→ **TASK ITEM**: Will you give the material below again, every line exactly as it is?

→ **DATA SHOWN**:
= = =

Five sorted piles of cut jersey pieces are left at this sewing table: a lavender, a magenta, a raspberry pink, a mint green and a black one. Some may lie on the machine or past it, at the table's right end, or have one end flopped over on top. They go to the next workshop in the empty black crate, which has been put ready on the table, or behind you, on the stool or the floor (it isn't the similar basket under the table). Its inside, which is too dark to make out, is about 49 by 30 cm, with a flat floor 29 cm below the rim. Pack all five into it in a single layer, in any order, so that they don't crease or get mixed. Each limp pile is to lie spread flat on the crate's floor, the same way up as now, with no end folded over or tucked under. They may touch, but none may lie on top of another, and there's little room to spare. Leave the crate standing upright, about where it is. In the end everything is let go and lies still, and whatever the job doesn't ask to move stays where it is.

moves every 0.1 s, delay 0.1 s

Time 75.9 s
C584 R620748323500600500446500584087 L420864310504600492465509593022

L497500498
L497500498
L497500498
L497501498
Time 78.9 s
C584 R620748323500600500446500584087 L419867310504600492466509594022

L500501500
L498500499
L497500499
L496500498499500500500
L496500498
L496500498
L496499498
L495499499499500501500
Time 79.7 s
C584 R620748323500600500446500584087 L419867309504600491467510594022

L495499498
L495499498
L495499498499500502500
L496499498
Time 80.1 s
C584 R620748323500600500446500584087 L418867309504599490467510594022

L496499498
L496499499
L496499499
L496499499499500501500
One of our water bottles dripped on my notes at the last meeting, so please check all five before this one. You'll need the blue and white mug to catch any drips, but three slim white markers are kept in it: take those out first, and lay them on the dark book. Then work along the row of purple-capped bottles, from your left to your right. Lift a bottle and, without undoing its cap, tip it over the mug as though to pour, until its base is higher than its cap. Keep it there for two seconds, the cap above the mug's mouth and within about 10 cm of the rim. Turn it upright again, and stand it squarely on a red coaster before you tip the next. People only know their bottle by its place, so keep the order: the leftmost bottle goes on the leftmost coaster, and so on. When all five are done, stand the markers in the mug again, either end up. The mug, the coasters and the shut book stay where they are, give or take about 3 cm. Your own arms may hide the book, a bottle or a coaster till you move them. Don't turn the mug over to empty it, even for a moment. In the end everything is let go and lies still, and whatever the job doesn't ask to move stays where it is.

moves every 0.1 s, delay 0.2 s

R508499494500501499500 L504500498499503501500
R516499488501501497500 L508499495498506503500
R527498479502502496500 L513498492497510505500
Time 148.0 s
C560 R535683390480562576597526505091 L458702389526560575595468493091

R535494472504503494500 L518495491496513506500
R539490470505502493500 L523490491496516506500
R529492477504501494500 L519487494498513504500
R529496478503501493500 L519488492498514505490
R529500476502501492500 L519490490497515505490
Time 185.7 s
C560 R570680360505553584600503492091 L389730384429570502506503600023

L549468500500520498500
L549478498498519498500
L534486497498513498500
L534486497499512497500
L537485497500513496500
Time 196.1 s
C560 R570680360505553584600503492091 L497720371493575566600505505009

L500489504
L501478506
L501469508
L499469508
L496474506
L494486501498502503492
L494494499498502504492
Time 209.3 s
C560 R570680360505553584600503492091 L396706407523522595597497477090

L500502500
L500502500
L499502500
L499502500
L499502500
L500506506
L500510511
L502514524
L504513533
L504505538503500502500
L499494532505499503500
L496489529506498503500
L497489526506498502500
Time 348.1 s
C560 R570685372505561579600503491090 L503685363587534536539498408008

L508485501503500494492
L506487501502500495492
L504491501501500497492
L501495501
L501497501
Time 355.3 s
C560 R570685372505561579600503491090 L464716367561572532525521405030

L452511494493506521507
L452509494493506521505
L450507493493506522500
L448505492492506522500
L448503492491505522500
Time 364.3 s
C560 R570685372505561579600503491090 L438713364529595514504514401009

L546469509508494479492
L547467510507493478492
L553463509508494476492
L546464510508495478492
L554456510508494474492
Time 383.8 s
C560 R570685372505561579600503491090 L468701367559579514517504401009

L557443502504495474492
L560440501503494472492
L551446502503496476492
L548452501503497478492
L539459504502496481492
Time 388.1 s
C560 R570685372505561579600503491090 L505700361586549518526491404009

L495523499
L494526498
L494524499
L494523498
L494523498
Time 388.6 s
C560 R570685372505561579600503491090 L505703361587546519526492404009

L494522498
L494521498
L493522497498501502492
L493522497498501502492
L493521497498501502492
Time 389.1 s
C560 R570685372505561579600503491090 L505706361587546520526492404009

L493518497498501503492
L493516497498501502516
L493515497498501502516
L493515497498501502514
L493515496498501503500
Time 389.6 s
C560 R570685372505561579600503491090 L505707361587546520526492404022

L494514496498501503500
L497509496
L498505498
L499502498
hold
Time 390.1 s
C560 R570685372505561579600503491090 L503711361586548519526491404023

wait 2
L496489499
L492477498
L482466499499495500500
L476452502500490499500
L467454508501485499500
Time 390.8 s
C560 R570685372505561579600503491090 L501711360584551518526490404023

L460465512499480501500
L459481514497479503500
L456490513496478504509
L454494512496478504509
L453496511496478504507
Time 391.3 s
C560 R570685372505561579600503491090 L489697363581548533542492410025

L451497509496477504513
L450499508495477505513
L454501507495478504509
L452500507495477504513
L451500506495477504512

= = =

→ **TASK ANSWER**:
Five sorted piles of cut jersey pieces are left at this sewing table: a lavender, a magenta, a raspberry pink, a mint green and a black one. Some may lie on the machine or past it, at the table's right end, or have one end flopped over on top. They go to the next workshop in the empty black crate, which has been put ready on the table, or behind you, on the stool or the floor (it isn't the similar basket under the table). Its inside, which is too dark to make out, is about 49 by 30 cm, with a flat floor 29 cm below the rim. Pack all five into it in a single layer, in any order, so that they don't crease or get mixed. Each limp pile is to lie spread flat on the crate's floor, the same way up as now, with no end folded over or tucked under. They may touch, but none may lie on top of another, and there's little room to spare. Leave the crate standing upright, about where it is. In the end everything is let go and lies still, and whatever the job doesn't ask to move stays where it is.

moves every 0.1 s, delay 0.1 s

Time 75.9 s
C584 R620748323500600500446500584087 L420864310504600492465509593022

L497500498
L497500498
L497500498
L497501498
Time 78.9 s
C584 R620748323500600500446500584087 L419867310504600492466509594022

L500501500
L498500499
L497500499
L496500498499500500500
L496500498
L496500498
L496499498
L495499499499500501500
Time 79.7 s
C584 R620748323500600500446500584087 L419867309504600491467510594022

L495499498
L495499498
L495499498499500502500
L496499498
Time 80.1 s
C584 R620748323500600500446500584087 L418867309504599490467510594022

L496499498
L496499499
L496499499
L496499499499500501500
One of our water bottles dripped on my notes at the last meeting, so please check all five before this one. You'll need the blue and white mug to catch any drips, but three slim white markers are kept in it: take those out first, and lay them on the dark book. Then work along the row of purple-capped bottles, from your left to your right. Lift a bottle and, without undoing its cap, tip it over the mug as though to pour, until its base is higher than its cap. Keep it there for two seconds, the cap above the mug's mouth and within about 10 cm of the rim. Turn it upright again, and stand it squarely on a red coaster before you tip the next. People only know their bottle by its place, so keep the order: the leftmost bottle goes on the leftmost coaster, and so on. When all five are done, stand the markers in the mug again, either end up. The mug, the coasters and the shut book stay where they are, give or take about 3 cm. Your own arms may hide the book, a bottle or a coaster till you move them. Don't turn the mug over to empty it, even for a moment. In the end everything is let go and lies still, and whatever the job doesn't ask to move stays where it is.

moves every 0.1 s, delay 0.2 s

R508499494500501499500 L504500498499503501500
R516499488501501497500 L508499495498506503500
R527498479502502496500 L513498492497510505500
Time 148.0 s
C560 R535683390480562576597526505091 L458702389526560575595468493091

R535494472504503494500 L518495491496513506500
R539490470505502493500 L523490491496516506500
R529492477504501494500 L519487494498513504500
R529496478503501493500 L519488492498514505490
R529500476502501492500 L519490490497515505490
Time 185.7 s
C560 R570680360505553584600503492091 L389730384429570502506503600023

L549468500500520498500
L549478498498519498500
L534486497498513498500
L534486497499512497500
L537485497500513496500
Time 196.1 s
C560 R570680360505553584600503492091 L497720371493575566600505505009

L500489504
L501478506
L501469508
L499469508
L496474506
L494486501498502503492
L494494499498502504492
Time 209.3 s
C560 R570680360505553584600503492091 L396706407523522595597497477090

L500502500
L500502500
L499502500
L499502500
L499502500
L500506506
L500510511
L502514524
L504513533
L504505538503500502500
L499494532505499503500
L496489529506498503500
L497489526506498502500
Time 348.1 s
C560 R570685372505561579600503491090 L503685363587534536539498408008

L508485501503500494492
L506487501502500495492
L504491501501500497492
L501495501
L501497501
Time 355.3 s
C560 R570685372505561579600503491090 L464716367561572532525521405030

L452511494493506521507
L452509494493506521505
L450507493493506522500
L448505492492506522500
L448503492491505522500
Time 364.3 s
C560 R570685372505561579600503491090 L438713364529595514504514401009

L546469509508494479492
L547467510507493478492
L553463509508494476492
L546464510508495478492
L554456510508494474492
Time 383.8 s
C560 R570685372505561579600503491090 L468701367559579514517504401009

L557443502504495474492
L560440501503494472492
L551446502503496476492
L548452501503497478492
L539459504502496481492
Time 388.1 s
C560 R570685372505561579600503491090 L505700361586549518526491404009

L495523499
L494526498
L494524499
L494523498
L494523498
Time 388.6 s
C560 R570685372505561579600503491090 L505703361587546519526492404009

L494522498
L494521498
L493522497498501502492
L493522497498501502492
L493521497498501502492
Time 389.1 s
C560 R570685372505561579600503491090 L505706361587546520526492404009

L493518497498501503492
L493516497498501502516
L493515497498501502516
L493515497498501502514
L493515496498501503500
Time 389.6 s
C560 R570685372505561579600503491090 L505707361587546520526492404022

L494514496498501503500
L497509496
L498505498
L499502498
hold
Time 390.1 s
C560 R570685372505561579600503491090 L503711361586548519526491404023

wait 2
L496489499
L492477498
L482466499499495500500
L476452502500490499500
L467454508501485499500
Time 390.8 s
C560 R570685372505561579600503491090 L501711360584551518526490404023

L460465512499480501500
L459481514497479503500
L456490513496478504509
L454494512496478504509
L453496511496478504507
Time 391.3 s
C560 R570685372505561579600503491090 L489697363581548533542492410025

L451497509496477504513
L450499508495477505513
L454501507495478504509
L452500507495477504513
L451500506495477504512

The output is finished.